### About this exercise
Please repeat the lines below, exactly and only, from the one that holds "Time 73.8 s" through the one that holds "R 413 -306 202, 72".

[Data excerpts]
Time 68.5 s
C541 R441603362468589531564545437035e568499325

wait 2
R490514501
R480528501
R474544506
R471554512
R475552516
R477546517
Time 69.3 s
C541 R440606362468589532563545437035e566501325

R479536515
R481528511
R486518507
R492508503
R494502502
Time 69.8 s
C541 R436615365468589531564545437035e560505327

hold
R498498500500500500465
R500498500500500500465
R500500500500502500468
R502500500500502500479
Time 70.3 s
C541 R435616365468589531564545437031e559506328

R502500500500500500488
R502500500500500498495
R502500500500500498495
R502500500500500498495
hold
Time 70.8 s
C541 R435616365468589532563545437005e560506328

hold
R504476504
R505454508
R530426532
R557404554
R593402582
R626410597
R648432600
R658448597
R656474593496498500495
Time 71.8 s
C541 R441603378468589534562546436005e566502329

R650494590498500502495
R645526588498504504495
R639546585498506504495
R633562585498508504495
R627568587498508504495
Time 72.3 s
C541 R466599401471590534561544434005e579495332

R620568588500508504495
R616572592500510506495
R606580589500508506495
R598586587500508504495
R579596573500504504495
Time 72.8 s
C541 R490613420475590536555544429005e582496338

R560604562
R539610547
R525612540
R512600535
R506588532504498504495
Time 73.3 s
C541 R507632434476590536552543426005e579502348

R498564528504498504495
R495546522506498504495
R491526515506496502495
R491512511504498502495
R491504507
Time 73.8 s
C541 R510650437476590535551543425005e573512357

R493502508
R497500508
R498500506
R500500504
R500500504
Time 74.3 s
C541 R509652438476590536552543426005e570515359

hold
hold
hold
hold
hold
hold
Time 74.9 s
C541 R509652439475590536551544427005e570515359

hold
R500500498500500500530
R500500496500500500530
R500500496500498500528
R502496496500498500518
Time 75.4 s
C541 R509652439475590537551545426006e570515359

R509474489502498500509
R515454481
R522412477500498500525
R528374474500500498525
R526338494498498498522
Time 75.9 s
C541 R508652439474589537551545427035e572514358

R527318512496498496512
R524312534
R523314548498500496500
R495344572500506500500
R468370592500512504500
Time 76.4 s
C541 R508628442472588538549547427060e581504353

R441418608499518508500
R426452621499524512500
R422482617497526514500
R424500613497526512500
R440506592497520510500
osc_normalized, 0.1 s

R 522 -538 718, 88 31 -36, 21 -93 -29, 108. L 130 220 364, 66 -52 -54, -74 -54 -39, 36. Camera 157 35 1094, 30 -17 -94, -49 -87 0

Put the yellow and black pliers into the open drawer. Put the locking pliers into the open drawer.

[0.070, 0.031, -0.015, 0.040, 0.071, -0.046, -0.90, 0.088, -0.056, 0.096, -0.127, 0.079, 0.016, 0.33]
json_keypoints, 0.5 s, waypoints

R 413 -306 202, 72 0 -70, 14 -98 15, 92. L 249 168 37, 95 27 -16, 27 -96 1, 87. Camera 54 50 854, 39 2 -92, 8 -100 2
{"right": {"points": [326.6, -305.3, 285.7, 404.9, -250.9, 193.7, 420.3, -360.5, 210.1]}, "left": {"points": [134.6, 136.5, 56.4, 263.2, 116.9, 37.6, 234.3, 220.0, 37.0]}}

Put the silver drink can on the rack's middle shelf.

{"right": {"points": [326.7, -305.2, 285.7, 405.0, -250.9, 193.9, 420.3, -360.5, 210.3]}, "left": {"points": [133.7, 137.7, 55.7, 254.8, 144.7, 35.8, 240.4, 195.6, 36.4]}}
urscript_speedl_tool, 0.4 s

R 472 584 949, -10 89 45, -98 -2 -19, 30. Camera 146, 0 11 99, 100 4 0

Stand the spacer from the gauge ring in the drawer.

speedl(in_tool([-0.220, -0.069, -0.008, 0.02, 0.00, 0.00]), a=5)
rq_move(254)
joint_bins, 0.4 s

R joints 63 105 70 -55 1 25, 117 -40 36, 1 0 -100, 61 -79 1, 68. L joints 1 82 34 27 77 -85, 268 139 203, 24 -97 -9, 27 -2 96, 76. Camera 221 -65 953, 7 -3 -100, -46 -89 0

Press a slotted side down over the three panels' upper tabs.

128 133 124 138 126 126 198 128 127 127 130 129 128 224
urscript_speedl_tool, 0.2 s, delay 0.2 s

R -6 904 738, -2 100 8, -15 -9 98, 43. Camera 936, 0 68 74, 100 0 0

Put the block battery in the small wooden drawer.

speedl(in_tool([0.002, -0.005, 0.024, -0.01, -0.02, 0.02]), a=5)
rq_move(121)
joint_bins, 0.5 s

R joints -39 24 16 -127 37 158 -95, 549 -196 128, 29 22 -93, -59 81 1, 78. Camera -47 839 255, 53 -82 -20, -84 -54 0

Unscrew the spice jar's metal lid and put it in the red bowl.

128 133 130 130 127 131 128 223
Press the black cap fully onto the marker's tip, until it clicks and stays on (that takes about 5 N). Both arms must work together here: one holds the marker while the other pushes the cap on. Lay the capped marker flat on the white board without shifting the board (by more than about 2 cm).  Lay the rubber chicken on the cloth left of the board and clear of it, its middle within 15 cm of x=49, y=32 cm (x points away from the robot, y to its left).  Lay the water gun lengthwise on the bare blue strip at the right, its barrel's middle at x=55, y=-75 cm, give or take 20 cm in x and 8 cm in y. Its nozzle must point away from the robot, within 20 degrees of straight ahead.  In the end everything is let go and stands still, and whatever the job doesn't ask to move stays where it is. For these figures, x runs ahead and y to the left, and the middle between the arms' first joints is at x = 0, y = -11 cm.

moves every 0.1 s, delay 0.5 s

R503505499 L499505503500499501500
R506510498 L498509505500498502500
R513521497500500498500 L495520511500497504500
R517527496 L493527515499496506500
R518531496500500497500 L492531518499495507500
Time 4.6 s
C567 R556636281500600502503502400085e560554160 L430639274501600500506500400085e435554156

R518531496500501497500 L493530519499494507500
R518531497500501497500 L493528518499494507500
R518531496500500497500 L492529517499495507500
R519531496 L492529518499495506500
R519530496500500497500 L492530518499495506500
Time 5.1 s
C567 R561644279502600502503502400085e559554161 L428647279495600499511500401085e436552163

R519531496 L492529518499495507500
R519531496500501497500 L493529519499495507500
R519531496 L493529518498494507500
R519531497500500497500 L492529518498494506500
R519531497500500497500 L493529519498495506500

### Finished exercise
Time 73.8 s
C541 R510650437476590535551543425005e573512357

R493502508
R497500508
R498500506
R500500504
R500500504
Time 74.3 s
C541 R509652438476590536552543426005e570515359

hold
hold
hold
hold
hold
hold
Time 74.9 s
C541 R509652439475590536551544427005e570515359

hold
R500500498500500500530
R500500496500500500530
R500500496500498500528
R502496496500498500518
Time 75.4 s
C541 R509652439475590537551545426006e570515359

R509474489502498500509
R515454481
R522412477500498500525
R528374474500500498525
R526338494498498498522
Time 75.9 s
C541 R508652439474589537551545427035e572514358

R527318512496498496512
R524312534
R523314548498500496500
R495344572500506500500
R468370592500512504500
Time 76.4 s
C541 R508628442472588538549547427060e581504353

R441418608499518508500
R426452621499524512500
R422482617497526514500
R424500613497526512500
R440506592497520510500
osc_normalized, 0.1 s

R 522 -538 718, 88 31 -36, 21 -93 -29, 108. L 130 220 364, 66 -52 -54, -74 -54 -39, 36. Camera 157 35 1094, 30 -17 -94, -49 -87 0

Put the yellow and black pliers into the open drawer. Put the locking pliers into the open drawer.

[0.070, 0.031, -0.015, 0.040, 0.071, -0.046, -0.90, 0.088, -0.056, 0.096, -0.127, 0.079, 0.016, 0.33]
json_keypoints, 0.5 s, waypoints

R 413 -306 202, 72 0 -70, 14 -98 15, 92. L 249 168 37, 95 27 -16, 27 -96 1, 87. Camera 54 50 854, 39 2 -92, 8 -100 2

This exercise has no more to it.